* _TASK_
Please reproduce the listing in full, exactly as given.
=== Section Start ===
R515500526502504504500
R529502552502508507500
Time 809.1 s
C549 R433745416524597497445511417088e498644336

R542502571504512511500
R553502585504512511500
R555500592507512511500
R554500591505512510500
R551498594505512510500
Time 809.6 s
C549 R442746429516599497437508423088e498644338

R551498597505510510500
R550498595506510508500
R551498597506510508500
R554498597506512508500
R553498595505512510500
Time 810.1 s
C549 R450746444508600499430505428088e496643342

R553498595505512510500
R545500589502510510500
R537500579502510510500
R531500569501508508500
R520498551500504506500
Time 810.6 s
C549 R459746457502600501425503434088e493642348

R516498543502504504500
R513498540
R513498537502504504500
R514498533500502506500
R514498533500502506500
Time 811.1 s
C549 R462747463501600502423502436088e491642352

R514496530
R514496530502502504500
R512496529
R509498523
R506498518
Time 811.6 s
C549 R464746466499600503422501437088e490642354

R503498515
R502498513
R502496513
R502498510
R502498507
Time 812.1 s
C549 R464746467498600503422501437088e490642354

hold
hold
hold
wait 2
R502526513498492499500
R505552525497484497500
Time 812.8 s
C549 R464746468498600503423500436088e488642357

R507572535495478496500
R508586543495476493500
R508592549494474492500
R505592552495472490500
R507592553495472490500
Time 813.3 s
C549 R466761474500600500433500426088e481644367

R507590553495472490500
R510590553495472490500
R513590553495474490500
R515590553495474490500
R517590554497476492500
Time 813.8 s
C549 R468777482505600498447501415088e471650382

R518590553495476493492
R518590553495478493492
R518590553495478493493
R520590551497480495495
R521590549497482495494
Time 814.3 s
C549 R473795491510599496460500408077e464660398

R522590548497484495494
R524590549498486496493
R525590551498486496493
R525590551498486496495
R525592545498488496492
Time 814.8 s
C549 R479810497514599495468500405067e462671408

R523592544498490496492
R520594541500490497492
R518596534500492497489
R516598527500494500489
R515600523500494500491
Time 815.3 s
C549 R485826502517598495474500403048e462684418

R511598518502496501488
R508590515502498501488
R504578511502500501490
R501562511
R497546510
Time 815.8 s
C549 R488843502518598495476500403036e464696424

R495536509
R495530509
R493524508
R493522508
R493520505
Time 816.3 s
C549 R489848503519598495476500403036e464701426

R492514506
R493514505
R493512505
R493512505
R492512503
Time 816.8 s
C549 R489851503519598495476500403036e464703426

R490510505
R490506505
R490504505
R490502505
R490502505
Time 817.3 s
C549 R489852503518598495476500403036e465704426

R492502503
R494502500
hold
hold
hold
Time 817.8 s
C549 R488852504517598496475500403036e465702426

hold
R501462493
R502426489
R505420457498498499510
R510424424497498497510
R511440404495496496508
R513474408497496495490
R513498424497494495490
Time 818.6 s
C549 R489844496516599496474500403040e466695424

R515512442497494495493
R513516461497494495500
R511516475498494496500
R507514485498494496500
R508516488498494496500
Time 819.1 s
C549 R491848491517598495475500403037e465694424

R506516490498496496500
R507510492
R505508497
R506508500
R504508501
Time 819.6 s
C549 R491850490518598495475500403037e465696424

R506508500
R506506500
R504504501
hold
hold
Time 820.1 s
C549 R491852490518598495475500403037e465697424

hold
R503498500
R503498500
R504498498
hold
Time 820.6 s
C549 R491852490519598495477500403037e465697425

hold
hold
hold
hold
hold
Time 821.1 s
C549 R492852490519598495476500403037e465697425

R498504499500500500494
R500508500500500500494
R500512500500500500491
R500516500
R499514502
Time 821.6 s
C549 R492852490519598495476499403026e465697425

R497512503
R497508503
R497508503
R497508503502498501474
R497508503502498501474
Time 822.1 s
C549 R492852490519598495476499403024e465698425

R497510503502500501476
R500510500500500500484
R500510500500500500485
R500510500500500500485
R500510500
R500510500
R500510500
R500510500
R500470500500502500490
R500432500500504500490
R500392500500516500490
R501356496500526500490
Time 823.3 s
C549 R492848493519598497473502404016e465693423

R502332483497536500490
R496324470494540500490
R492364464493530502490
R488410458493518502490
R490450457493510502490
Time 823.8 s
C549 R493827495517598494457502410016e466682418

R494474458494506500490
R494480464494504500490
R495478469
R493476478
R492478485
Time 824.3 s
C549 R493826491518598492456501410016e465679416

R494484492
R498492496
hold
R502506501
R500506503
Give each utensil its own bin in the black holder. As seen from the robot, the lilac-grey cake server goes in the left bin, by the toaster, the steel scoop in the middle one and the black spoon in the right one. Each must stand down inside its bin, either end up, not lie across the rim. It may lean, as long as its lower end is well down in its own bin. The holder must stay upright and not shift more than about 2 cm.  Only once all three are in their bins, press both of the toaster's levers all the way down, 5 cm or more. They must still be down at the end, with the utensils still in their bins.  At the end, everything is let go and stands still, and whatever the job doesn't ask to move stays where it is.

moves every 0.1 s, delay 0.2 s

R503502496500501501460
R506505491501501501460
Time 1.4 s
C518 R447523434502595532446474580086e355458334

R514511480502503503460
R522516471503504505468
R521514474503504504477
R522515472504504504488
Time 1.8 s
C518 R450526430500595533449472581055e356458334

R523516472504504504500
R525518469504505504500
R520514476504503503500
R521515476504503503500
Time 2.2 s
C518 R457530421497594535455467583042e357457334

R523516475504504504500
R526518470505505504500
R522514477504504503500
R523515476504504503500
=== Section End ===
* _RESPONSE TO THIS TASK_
R515500526502504504500
R529502552502508507500
Time 809.1 s
C549 R433745416524597497445511417088e498644336

R542502571504512511500
R553502585504512511500
R555500592507512511500
R554500591505512510500
R551498594505512510500
Time 809.6 s
C549 R442746429516599497437508423088e498644338

R551498597505510510500
R550498595506510508500
R551498597506510508500
R554498597506512508500
R553498595505512510500
Time 810.1 s
C549 R450746444508600499430505428088e496643342

R553498595505512510500
R545500589502510510500
R537500579502510510500
R531500569501508508500
R520498551500504506500
Time 810.6 s
C549 R459746457502600501425503434088e493642348

R516498543502504504500
R513498540
R513498537502504504500
R514498533500502506500
R514498533500502506500
Time 811.1 s
C549 R462747463501600502423502436088e491642352

R514496530
R514496530502502504500
R512496529
R509498523
R506498518
Time 811.6 s
C549 R464746466499600503422501437088e490642354

R503498515
R502498513
R502496513
R502498510
R502498507
Time 812.1 s
C549 R464746467498600503422501437088e490642354

hold
hold
hold
wait 2
R502526513498492499500
R505552525497484497500
Time 812.8 s
C549 R464746468498600503423500436088e488642357

R507572535495478496500
R508586543495476493500
R508592549494474492500
R505592552495472490500
R507592553495472490500
Time 813.3 s
C549 R466761474500600500433500426088e481644367

R507590553495472490500
R510590553495472490500
R513590553495474490500
R515590553495474490500
R517590554497476492500
Time 813.8 s
C549 R468777482505600498447501415088e471650382

R518590553495476493492
R518590553495478493492
R518590553495478493493
R520590551497480495495
R521590549497482495494
Time 814.3 s
C549 R473795491510599496460500408077e464660398

R522590548497484495494
R524590549498486496493
R525590551498486496493
R525590551498486496495
R525592545498488496492
Time 814.8 s
C549 R479810497514599495468500405067e462671408

R523592544498490496492
R520594541500490497492
R518596534500492497489
R516598527500494500489
R515600523500494500491
Time 815.3 s
C549 R485826502517598495474500403048e462684418

R511598518502496501488
R508590515502498501488
R504578511502500501490
R501562511
R497546510
Time 815.8 s
C549 R488843502518598495476500403036e464696424

R495536509
R495530509
R493524508
R493522508
R493520505
Time 816.3 s
C549 R489848503519598495476500403036e464701426

R492514506
R493514505
R493512505
R493512505
R492512503
Time 816.8 s
C549 R489851503519598495476500403036e464703426

R490510505
R490506505
R490504505
R490502505
R490502505
Time 817.3 s
C549 R489852503518598495476500403036e465704426

R492502503
R494502500
hold
hold
hold
Time 817.8 s
C549 R488852504517598496475500403036e465702426

hold
R501462493
R502426489
R505420457498498499510
R510424424497498497510
R511440404495496496508
R513474408497496495490
R513498424497494495490
Time 818.6 s
C549 R489844496516599496474500403040e466695424

R515512442497494495493
R513516461497494495500
R511516475498494496500
R507514485498494496500
R508516488498494496500
Time 819.1 s
C549 R491848491517598495475500403037e465694424

R506516490498496496500
R507510492
R505508497
R506508500
R504508501
Time 819.6 s
C549 R491850490518598495475500403037e465696424

R506508500
R506506500
R504504501
hold
hold
Time 820.1 s
C549 R491852490518598495475500403037e465697424

hold
R503498500
R503498500
R504498498
hold
Time 820.6 s
C549 R491852490519598495477500403037e465697425

hold
hold
hold
hold
hold
Time 821.1 s
C549 R492852490519598495476500403037e465697425

R498504499500500500494
R500508500500500500494
R500512500500500500491
R500516500
R499514502
Time 821.6 s
C549 R492852490519598495476499403026e465697425

R497512503
R497508503
R497508503
R497508503502498501474
R497508503502498501474
Time 822.1 s
C549 R492852490519598495476499403024e465698425

R497510503502500501476
R500510500500500500484
R500510500500500500485
R500510500500500500485
R500510500
R500510500
R500510500
R500510500
R500470500500502500490
R500432500500504500490
R500392500500516500490
R501356496500526500490
Time 823.3 s
C549 R492848493519598497473502404016e465693423

R502332483497536500490
R496324470494540500490
R492364464493530502490
R488410458493518502490
R490450457493510502490
Time 823.8 s
C549 R493827495517598494457502410016e466682418

R494474458494506500490
R494480464494504500490
R495478469
R493476478
R492478485
Time 824.3 s
C549 R493826491518598492456501410016e465679416

R494484492
R498492496
hold
R502506501
R500506503
Give each utensil its own bin in the black holder. As seen from the robot, the lilac-grey cake server goes in the left bin, by the toaster, the steel scoop in the middle one and the black spoon in the right one. Each must stand down inside its bin, either end up, not lie across the rim. It may lean, as long as its lower end is well down in its own bin. The holder must stay upright and not shift more than about 2 cm.  Only once all three are in their bins, press both of the toaster's levers all the way down, 5 cm or more. They must still be down at the end, with the utensils still in their bins.  At the end, everything is let go and stands still, and whatever the job doesn't ask to move stays where it is.

moves every 0.1 s, delay 0.2 s

R503502496500501501460
R506505491501501501460
Time 1.4 s
C518 R447523434502595532446474580086e355458334

R514511480502503503460
R522516471503504505468
R521514474503504504477
R522515472504504504488
Time 1.8 s
C518 R450526430500595533449472581055e356458334

R523516472504504504500
R525518469504505504500
R520514476504503503500
R521515476504503503500
Time 2.2 s
C518 R457530421497594535455467583042e357457334

R523516475504504504500
R526518470505505504500
R522514477504504503500
R523515476504504503500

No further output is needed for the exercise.